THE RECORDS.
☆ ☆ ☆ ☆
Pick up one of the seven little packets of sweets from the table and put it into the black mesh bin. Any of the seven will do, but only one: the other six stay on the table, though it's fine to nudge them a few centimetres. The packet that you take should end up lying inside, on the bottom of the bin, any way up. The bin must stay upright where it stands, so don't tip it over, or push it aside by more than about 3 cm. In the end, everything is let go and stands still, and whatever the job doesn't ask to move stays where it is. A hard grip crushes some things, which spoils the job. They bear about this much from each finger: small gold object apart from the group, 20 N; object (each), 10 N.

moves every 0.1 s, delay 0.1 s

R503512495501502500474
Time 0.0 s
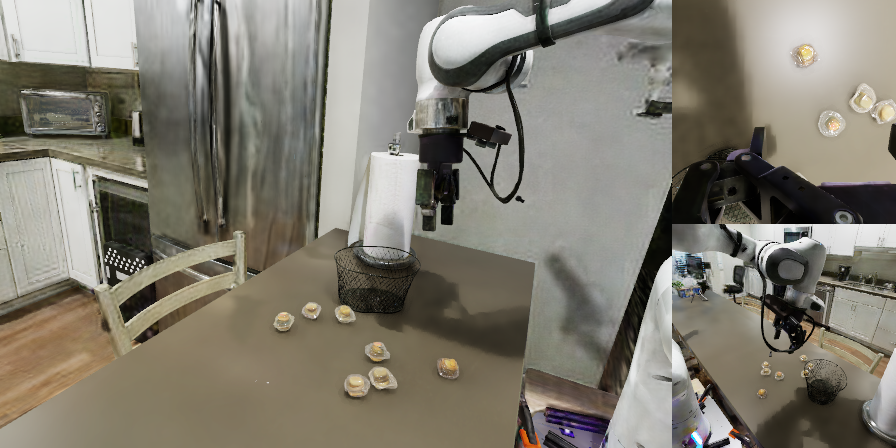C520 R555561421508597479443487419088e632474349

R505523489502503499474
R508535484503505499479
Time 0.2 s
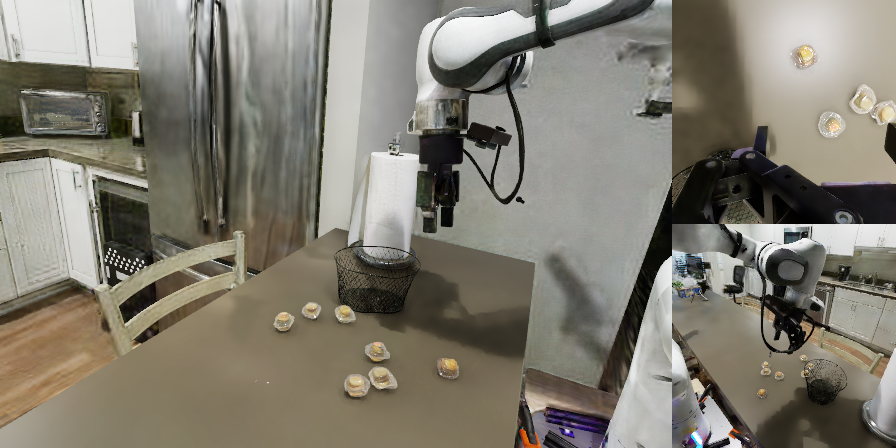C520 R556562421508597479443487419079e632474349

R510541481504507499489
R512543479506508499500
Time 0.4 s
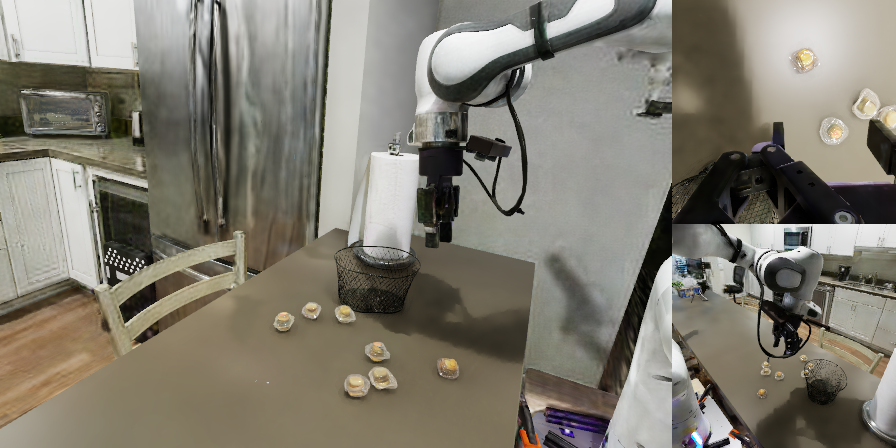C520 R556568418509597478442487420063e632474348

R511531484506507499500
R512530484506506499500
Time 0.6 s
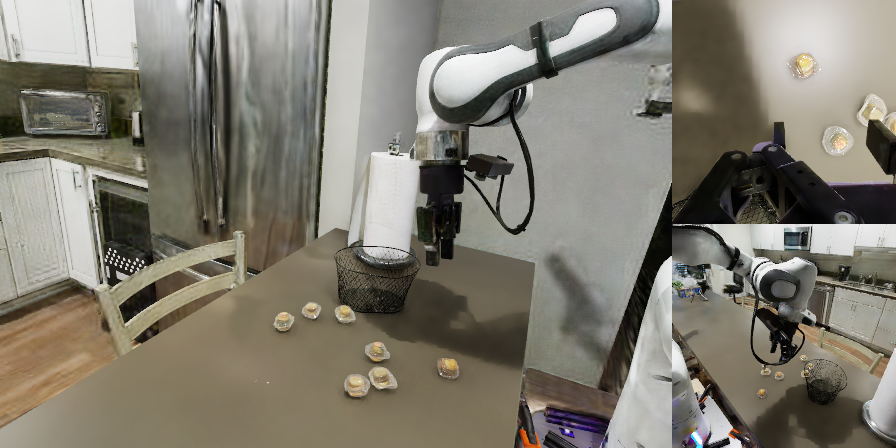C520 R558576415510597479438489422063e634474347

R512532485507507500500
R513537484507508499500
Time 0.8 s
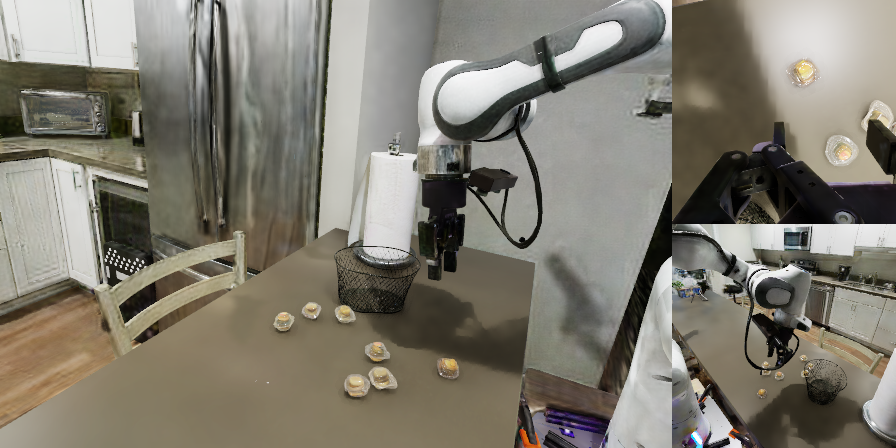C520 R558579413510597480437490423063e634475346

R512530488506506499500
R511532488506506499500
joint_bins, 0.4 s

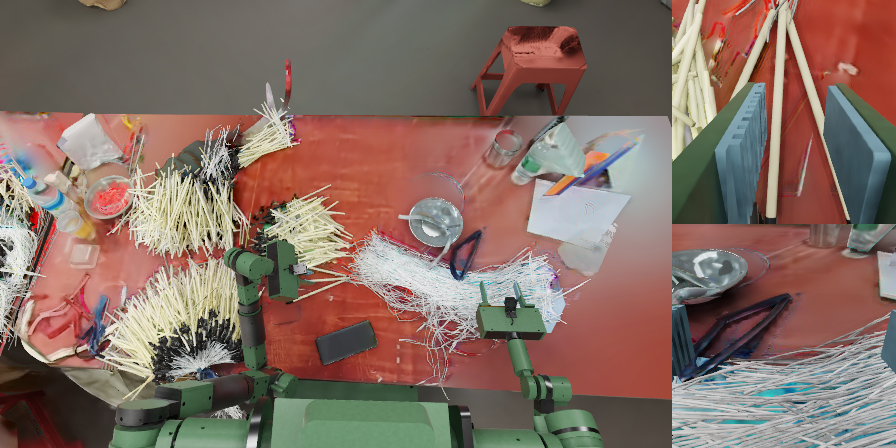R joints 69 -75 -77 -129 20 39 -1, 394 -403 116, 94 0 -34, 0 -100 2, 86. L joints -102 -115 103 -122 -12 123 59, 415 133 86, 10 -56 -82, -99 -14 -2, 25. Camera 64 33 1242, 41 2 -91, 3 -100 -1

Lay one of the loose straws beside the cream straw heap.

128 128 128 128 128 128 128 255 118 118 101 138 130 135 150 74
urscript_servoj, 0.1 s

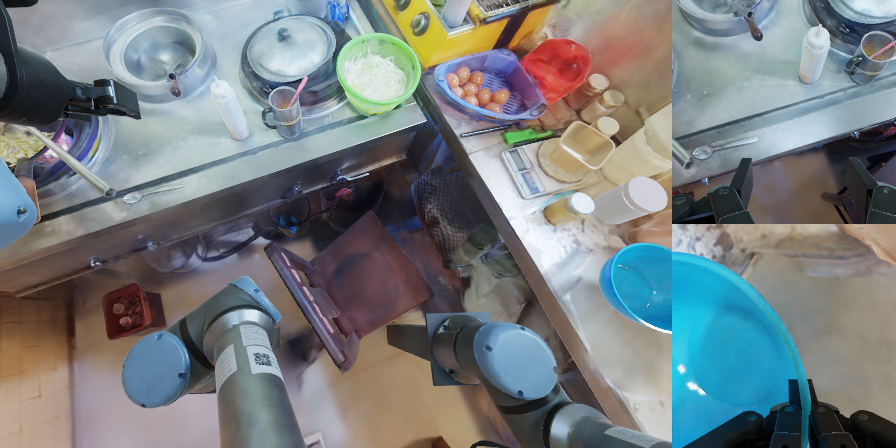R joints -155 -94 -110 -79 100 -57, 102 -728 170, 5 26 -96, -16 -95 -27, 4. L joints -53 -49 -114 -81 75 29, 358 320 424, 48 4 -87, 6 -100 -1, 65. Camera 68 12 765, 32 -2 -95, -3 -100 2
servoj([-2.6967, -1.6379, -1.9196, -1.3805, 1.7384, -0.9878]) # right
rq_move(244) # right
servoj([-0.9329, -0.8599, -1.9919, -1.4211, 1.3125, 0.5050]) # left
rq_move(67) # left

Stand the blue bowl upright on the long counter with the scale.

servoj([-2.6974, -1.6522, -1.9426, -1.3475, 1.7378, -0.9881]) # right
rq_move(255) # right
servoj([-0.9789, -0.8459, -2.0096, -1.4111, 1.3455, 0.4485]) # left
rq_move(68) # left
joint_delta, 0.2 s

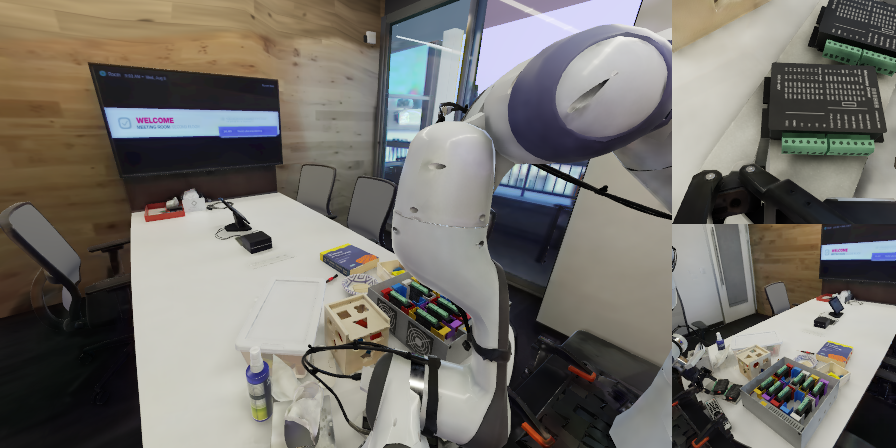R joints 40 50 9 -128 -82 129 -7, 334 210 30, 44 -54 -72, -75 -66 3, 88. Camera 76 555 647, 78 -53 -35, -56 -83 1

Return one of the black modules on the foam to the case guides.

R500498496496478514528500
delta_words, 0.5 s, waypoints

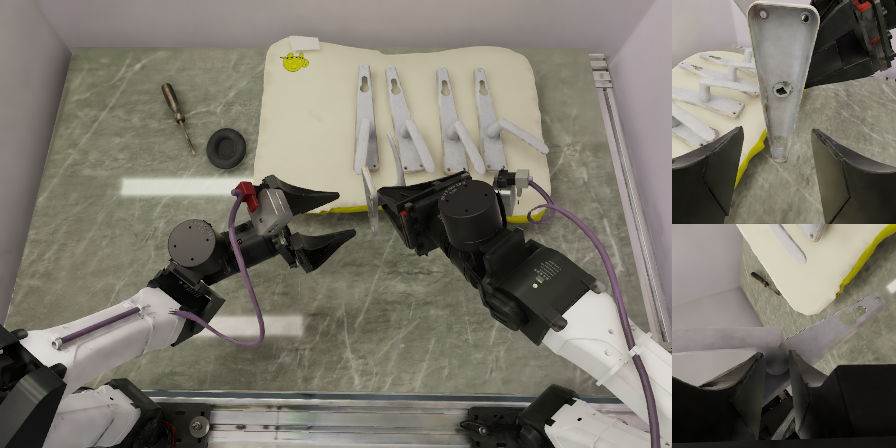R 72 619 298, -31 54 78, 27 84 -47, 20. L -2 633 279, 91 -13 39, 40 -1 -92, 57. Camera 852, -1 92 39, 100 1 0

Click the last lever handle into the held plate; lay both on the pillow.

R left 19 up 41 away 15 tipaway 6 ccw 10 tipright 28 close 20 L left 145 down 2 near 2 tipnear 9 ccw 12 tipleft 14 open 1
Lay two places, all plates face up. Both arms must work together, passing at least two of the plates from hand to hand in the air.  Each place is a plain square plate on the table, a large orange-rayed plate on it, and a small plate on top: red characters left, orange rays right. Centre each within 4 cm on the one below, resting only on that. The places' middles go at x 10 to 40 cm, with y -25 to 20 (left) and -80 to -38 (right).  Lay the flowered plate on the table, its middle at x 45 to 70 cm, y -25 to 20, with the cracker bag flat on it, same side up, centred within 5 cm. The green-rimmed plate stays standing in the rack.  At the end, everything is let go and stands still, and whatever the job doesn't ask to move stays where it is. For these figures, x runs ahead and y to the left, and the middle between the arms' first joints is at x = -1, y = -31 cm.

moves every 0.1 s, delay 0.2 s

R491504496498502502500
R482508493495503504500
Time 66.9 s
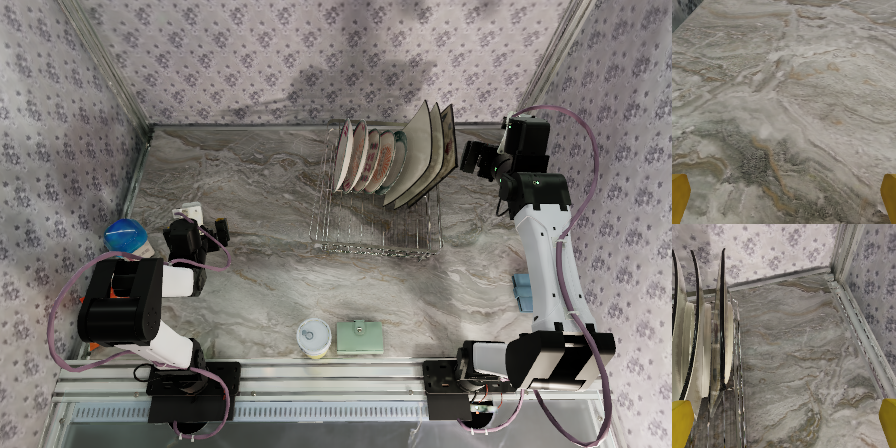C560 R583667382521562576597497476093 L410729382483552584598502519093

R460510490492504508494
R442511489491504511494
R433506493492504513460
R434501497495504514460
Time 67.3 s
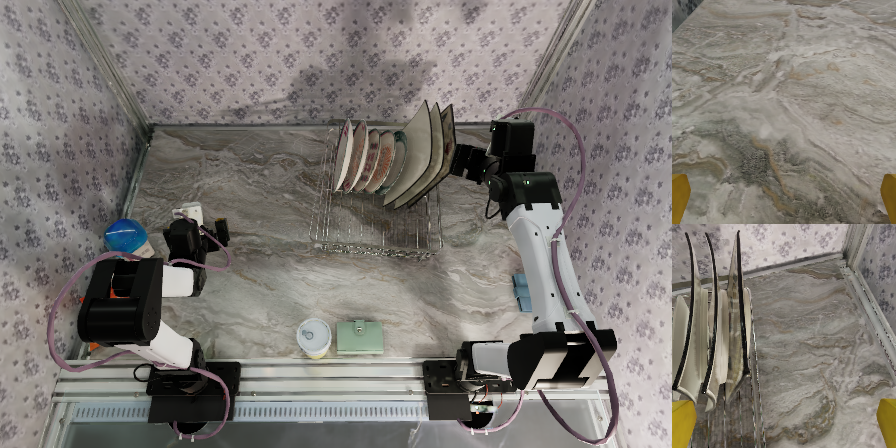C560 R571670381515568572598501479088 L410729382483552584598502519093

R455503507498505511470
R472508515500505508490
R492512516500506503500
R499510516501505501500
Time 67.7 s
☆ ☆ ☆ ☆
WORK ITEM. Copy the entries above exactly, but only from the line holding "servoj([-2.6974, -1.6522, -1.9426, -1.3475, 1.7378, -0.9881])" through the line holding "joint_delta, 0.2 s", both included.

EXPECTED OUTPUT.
servoj([-2.6974, -1.6522, -1.9426, -1.3475, 1.7378, -0.9881]) # right
rq_move(255) # right
servoj([-0.9789, -0.8459, -2.0096, -1.4111, 1.3455, 0.4485]) # left
rq_move(68) # left
joint_delta, 0.2 s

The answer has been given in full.